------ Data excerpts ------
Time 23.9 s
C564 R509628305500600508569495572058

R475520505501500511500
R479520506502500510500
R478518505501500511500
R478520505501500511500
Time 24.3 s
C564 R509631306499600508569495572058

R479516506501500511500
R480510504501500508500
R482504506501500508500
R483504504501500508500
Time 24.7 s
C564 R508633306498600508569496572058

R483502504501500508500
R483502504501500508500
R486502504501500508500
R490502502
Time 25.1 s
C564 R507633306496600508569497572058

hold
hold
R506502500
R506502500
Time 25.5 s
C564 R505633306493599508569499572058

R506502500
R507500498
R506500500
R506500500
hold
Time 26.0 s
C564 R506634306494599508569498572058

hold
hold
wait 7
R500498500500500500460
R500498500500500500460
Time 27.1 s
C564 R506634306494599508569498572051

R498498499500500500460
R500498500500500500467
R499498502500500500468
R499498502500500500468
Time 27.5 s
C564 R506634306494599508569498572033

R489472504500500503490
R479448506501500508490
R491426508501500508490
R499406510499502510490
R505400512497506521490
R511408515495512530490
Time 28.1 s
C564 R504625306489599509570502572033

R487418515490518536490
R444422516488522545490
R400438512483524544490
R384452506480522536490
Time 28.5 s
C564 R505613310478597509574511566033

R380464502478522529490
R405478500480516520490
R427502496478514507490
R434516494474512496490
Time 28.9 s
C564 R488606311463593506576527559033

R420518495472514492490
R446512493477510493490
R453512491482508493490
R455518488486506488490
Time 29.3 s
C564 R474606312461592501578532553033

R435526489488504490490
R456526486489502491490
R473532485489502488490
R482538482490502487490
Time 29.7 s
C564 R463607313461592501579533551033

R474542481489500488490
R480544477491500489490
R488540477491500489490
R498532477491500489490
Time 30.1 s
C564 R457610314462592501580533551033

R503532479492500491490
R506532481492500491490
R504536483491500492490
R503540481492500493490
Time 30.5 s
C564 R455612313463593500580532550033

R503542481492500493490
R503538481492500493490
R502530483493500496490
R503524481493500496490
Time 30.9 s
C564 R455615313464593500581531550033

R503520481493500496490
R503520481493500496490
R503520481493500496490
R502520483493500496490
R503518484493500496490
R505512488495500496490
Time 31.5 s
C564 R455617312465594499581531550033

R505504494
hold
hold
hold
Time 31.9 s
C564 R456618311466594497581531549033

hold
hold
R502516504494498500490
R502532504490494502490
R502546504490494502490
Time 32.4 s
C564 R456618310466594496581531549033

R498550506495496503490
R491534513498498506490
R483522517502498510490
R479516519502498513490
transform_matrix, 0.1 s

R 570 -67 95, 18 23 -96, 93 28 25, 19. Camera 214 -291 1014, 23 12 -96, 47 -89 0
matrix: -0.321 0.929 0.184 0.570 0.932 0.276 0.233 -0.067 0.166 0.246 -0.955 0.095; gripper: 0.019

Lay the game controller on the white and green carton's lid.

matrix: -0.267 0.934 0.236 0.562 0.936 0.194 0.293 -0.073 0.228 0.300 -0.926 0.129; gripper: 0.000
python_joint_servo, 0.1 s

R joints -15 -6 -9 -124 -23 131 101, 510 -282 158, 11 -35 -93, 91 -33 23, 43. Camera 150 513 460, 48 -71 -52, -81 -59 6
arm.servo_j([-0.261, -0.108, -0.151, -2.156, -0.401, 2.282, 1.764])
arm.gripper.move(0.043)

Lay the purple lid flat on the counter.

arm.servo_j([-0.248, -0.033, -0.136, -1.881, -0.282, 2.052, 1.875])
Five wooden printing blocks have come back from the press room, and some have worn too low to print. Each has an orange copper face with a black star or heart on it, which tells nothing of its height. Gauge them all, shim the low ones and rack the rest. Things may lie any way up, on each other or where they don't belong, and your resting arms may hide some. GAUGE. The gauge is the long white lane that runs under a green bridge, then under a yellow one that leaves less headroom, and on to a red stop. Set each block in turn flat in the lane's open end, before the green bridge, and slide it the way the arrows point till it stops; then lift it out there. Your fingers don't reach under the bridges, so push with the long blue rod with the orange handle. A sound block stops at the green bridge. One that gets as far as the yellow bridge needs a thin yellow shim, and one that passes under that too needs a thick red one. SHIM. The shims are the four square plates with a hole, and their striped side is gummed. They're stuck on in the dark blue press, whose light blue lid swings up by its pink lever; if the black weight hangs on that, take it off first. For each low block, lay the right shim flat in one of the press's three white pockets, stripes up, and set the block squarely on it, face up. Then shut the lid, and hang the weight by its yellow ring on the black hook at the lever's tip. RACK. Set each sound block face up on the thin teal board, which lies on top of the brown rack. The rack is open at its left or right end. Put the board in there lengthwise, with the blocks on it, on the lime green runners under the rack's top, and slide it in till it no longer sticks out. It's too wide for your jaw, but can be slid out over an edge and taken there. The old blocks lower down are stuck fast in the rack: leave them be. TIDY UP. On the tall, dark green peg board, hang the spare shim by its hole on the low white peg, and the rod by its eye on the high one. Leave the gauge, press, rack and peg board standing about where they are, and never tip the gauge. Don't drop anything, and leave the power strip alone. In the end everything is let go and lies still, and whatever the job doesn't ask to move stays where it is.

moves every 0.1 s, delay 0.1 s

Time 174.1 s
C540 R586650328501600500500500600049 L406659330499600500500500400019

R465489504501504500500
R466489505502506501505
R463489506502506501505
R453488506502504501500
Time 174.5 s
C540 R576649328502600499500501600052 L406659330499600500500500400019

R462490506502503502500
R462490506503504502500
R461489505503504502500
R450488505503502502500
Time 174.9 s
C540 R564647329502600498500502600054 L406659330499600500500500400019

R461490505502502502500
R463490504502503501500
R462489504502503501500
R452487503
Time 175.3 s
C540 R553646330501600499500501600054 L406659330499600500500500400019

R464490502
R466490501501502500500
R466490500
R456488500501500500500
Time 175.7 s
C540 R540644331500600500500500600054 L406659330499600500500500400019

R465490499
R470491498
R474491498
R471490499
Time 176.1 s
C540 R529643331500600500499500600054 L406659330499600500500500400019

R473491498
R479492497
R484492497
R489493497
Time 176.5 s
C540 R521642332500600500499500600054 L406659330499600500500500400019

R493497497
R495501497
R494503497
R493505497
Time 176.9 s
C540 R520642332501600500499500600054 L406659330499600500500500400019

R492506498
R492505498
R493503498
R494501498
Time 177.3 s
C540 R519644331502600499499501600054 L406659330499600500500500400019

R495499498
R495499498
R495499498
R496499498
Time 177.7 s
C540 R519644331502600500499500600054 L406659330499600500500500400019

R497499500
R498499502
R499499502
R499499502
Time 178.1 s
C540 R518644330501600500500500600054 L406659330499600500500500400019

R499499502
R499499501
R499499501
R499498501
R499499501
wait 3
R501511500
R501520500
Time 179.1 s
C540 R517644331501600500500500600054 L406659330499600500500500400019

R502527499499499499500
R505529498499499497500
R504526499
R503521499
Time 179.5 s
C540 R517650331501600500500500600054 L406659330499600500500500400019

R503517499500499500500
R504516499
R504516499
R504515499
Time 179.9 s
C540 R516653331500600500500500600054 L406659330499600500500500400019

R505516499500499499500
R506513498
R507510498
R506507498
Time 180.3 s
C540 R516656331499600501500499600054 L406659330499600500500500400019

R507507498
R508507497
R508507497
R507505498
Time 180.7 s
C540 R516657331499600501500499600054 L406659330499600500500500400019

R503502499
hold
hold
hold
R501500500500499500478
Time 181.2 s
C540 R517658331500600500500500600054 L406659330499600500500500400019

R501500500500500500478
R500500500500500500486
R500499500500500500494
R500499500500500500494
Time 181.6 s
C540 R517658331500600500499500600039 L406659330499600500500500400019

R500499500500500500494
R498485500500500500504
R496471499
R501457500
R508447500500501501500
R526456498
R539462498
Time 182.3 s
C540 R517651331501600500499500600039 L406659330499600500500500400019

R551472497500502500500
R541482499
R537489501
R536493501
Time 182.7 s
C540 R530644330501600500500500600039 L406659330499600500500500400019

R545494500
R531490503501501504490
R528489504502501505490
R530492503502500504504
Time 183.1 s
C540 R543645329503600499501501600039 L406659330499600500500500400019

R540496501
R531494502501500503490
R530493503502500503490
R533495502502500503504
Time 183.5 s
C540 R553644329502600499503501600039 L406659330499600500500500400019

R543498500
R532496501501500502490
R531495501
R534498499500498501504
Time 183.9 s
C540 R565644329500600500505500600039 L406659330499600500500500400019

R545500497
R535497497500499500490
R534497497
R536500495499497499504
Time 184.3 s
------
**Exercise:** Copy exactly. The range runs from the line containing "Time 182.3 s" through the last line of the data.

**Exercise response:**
Time 182.3 s
C540 R517651331501600500499500600039 L406659330499600500500500400019

R551472497500502500500
R541482499
R537489501
R536493501
Time 182.7 s
C540 R530644330501600500500500600039 L406659330499600500500500400019

R545494500
R531490503501501504490
R528489504502501505490
R530492503502500504504
Time 183.1 s
C540 R543645329503600499501501600039 L406659330499600500500500400019

R540496501
R531494502501500503490
R530493503502500503490
R533495502502500503504
Time 183.5 s
C540 R553644329502600499503501600039 L406659330499600500500500400019

R543498500
R532496501501500502490
R531495501
R534498499500498501504
Time 183.9 s
C540 R565644329500600500505500600039 L406659330499600500500500400019

R545500497
R535497497500499500490
R534497497
R536500495499497499504
Time 184.3 s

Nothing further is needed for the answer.